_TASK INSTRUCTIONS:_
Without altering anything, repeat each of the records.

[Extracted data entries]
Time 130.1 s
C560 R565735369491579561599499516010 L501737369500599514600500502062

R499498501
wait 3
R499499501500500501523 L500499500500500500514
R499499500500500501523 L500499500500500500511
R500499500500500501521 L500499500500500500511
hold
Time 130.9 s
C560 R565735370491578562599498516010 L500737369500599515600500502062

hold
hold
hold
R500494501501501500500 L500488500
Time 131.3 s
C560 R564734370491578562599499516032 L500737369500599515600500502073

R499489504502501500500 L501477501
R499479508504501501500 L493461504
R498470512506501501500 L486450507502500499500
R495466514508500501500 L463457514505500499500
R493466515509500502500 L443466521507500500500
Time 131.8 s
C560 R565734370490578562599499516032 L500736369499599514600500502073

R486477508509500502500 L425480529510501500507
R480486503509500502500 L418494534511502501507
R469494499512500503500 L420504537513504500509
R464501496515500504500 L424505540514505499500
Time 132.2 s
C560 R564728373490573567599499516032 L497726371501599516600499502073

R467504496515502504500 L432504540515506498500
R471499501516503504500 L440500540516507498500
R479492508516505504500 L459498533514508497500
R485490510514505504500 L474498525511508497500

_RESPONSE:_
Time 130.1 s
C560 R565735369491579561599499516010 L501737369500599514600500502062

R499498501
wait 3
R499499501500500501523 L500499500500500500514
R499499500500500501523 L500499500500500500511
R500499500500500501521 L500499500500500500511
hold
Time 130.9 s
C560 R565735370491578562599498516010 L500737369500599515600500502062

hold
hold
hold
R500494501501501500500 L500488500
Time 131.3 s
C560 R564734370491578562599499516032 L500737369500599515600500502073

R499489504502501500500 L501477501
R499479508504501501500 L493461504
R498470512506501501500 L486450507502500499500
R495466514508500501500 L463457514505500499500
R493466515509500502500 L443466521507500500500
Time 131.8 s
C560 R565734370490578562599499516032 L500736369499599514600500502073

R486477508509500502500 L425480529510501500507
R480486503509500502500 L418494534511502501507
R469494499512500503500 L420504537513504500509
R464501496515500504500 L424505540514505499500
Time 132.2 s
C560 R564728373490573567599499516032 L497726371501599516600499502073

R467504496515502504500 L432504540515506498500
R471499501516503504500 L440500540516507498500
R479492508516505504500 L459498533514508497500
R485490510514505504500 L474498525511508497500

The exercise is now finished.